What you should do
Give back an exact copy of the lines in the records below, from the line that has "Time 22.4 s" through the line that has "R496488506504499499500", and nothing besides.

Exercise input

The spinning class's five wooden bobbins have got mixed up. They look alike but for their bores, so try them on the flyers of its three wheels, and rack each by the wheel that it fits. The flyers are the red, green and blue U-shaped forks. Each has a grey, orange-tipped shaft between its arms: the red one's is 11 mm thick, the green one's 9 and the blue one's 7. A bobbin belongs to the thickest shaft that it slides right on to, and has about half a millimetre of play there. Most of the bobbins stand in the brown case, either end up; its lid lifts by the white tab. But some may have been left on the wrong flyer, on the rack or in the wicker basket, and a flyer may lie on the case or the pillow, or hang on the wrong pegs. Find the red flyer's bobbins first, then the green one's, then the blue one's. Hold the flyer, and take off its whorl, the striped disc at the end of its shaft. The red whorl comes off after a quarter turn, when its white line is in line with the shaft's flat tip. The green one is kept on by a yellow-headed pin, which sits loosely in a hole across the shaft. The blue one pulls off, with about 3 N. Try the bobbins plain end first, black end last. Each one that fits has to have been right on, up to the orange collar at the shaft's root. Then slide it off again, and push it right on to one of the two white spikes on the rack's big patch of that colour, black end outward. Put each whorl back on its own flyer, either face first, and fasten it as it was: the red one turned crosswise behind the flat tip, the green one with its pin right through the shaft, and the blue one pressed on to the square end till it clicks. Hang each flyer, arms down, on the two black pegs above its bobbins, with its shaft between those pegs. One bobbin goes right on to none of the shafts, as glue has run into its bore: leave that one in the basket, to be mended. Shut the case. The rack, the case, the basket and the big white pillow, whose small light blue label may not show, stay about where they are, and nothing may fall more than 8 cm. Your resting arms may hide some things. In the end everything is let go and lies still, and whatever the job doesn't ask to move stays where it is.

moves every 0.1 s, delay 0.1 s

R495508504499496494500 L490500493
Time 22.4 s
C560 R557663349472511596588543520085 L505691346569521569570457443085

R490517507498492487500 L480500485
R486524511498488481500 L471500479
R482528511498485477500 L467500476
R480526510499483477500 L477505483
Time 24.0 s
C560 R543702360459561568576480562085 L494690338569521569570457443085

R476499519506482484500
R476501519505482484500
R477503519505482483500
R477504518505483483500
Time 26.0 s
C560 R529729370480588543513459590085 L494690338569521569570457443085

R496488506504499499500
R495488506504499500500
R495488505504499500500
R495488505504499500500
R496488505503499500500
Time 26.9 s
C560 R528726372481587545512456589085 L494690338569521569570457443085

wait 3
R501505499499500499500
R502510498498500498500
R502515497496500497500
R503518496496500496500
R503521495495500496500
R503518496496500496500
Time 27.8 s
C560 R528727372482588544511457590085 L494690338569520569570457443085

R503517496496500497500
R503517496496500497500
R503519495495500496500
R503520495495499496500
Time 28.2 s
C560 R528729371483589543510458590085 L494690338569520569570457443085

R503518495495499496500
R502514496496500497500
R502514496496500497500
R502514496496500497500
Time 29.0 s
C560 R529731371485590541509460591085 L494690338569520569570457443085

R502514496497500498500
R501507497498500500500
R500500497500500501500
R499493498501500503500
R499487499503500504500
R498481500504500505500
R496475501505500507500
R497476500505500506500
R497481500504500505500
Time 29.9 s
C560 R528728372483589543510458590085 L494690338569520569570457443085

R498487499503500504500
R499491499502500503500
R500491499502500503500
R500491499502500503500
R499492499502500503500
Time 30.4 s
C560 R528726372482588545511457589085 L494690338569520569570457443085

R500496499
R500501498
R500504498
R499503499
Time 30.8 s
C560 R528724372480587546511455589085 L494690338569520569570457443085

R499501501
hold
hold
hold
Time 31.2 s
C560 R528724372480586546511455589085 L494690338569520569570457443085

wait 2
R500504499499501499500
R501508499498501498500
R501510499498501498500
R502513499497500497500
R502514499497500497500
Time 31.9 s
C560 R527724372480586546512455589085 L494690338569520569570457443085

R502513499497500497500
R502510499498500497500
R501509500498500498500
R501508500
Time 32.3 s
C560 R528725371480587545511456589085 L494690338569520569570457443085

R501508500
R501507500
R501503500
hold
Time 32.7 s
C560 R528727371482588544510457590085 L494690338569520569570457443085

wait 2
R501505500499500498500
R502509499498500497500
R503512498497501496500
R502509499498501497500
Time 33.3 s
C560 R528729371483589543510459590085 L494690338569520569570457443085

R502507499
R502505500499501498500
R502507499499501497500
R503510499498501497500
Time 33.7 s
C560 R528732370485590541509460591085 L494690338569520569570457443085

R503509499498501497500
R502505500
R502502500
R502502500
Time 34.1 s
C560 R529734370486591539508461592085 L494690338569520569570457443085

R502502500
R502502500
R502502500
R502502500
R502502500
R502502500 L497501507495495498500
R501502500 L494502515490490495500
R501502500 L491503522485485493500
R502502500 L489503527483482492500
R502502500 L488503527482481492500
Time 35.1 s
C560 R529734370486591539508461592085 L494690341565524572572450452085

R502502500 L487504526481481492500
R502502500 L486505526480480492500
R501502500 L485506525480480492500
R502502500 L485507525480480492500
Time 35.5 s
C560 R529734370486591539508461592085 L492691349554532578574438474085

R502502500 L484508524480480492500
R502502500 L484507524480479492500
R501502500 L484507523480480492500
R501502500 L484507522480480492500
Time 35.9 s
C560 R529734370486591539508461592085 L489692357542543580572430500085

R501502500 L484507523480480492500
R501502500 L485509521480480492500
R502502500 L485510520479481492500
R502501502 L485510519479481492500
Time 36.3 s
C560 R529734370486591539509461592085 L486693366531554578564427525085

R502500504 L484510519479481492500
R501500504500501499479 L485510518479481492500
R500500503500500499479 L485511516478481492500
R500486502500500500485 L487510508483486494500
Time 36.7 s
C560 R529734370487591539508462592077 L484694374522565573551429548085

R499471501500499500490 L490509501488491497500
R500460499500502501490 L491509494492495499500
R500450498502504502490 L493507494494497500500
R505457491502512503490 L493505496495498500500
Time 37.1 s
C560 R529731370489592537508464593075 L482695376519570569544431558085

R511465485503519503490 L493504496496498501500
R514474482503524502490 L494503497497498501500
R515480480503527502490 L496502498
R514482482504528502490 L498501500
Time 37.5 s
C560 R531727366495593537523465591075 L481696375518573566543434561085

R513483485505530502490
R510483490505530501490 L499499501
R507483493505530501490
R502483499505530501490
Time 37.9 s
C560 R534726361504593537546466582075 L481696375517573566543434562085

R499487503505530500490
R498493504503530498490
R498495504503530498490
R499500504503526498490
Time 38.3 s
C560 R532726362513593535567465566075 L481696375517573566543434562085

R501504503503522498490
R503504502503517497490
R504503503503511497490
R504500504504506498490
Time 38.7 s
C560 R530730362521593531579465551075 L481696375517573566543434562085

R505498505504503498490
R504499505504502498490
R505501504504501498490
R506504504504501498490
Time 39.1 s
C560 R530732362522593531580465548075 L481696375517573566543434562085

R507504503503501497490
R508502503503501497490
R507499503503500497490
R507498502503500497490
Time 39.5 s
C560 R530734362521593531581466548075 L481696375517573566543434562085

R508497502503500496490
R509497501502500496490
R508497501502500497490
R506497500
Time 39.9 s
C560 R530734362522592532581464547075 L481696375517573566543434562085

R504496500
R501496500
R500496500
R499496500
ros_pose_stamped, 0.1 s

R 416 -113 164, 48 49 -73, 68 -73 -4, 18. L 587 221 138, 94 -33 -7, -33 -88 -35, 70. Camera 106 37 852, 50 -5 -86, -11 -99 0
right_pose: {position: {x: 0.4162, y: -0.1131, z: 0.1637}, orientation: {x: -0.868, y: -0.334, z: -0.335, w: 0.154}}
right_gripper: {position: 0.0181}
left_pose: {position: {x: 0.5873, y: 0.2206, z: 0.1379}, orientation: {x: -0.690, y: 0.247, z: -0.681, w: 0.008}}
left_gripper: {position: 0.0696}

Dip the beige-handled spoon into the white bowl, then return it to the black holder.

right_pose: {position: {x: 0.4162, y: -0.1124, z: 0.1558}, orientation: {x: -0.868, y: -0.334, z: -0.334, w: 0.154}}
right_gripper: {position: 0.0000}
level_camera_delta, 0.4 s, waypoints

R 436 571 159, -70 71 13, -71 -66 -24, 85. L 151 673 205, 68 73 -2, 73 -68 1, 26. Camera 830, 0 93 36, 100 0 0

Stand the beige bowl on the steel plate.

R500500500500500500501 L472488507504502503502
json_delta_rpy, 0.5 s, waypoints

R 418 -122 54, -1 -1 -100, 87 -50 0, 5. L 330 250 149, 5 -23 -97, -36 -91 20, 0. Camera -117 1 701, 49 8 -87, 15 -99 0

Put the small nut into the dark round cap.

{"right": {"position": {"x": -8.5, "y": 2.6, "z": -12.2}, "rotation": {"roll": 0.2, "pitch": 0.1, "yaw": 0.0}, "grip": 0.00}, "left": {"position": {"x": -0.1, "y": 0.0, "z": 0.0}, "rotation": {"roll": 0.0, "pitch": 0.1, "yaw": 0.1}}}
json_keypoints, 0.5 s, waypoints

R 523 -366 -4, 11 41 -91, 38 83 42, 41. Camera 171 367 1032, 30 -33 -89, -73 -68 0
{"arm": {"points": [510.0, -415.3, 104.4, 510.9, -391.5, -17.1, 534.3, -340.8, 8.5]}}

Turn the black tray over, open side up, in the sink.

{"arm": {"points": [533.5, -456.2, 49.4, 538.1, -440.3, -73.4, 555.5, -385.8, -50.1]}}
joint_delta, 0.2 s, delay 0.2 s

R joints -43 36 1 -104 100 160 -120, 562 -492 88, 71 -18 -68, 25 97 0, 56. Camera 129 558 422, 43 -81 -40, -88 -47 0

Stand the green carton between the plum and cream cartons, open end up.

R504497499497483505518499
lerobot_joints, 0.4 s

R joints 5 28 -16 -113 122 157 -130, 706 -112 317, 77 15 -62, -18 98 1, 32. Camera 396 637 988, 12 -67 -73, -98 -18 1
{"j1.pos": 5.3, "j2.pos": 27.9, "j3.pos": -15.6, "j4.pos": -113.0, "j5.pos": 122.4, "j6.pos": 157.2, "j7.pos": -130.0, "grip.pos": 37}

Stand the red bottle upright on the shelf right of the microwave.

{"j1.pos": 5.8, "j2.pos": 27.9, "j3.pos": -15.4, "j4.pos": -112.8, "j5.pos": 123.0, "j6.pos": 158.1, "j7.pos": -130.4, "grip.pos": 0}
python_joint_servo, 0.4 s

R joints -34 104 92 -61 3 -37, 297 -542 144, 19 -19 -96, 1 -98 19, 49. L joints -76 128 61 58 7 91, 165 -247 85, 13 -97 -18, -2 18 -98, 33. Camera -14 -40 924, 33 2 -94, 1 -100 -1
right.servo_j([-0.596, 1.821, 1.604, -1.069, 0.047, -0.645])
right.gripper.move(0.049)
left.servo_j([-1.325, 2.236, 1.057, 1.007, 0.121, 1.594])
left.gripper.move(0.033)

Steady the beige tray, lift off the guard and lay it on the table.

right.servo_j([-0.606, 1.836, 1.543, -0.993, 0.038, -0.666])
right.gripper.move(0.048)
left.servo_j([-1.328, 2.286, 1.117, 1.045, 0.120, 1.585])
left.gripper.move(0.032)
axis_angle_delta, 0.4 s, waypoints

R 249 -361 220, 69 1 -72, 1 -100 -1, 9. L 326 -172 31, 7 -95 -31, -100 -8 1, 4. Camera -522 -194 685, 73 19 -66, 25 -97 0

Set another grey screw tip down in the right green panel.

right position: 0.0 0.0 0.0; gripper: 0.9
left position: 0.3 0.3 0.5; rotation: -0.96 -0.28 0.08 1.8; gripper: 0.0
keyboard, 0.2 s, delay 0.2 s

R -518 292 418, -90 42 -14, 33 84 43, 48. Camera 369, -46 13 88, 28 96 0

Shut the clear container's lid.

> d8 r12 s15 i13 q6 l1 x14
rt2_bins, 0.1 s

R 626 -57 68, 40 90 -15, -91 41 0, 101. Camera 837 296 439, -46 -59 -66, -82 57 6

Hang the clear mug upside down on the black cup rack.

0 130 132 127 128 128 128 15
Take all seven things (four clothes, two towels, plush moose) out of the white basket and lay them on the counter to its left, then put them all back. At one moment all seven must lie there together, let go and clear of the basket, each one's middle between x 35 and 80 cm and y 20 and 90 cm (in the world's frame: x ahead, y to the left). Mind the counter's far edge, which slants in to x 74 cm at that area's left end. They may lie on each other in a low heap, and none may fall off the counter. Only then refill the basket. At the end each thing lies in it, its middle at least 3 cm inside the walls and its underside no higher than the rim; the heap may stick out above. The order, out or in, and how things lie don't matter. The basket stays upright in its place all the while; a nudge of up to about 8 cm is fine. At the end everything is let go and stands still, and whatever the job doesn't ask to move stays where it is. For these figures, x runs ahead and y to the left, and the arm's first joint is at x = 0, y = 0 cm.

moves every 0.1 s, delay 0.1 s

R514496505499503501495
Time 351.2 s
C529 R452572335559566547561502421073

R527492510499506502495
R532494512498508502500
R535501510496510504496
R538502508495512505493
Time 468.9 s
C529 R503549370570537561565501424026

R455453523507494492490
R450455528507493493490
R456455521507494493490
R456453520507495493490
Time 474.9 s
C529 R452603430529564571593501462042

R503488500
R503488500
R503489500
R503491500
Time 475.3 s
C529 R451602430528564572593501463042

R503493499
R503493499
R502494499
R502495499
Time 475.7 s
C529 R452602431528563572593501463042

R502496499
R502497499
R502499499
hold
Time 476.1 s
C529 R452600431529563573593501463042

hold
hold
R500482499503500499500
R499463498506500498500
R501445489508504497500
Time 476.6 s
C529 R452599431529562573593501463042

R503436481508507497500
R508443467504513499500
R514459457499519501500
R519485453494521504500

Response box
Time 22.4 s
C560 R557663349472511596588543520085 L505691346569521569570457443085

R490517507498492487500 L480500485
R486524511498488481500 L471500479
R482528511498485477500 L467500476
R480526510499483477500 L477505483
Time 24.0 s
C560 R543702360459561568576480562085 L494690338569521569570457443085

R476499519506482484500
R476501519505482484500
R477503519505482483500
R477504518505483483500
Time 26.0 s
C560 R529729370480588543513459590085 L494690338569521569570457443085

R496488506504499499500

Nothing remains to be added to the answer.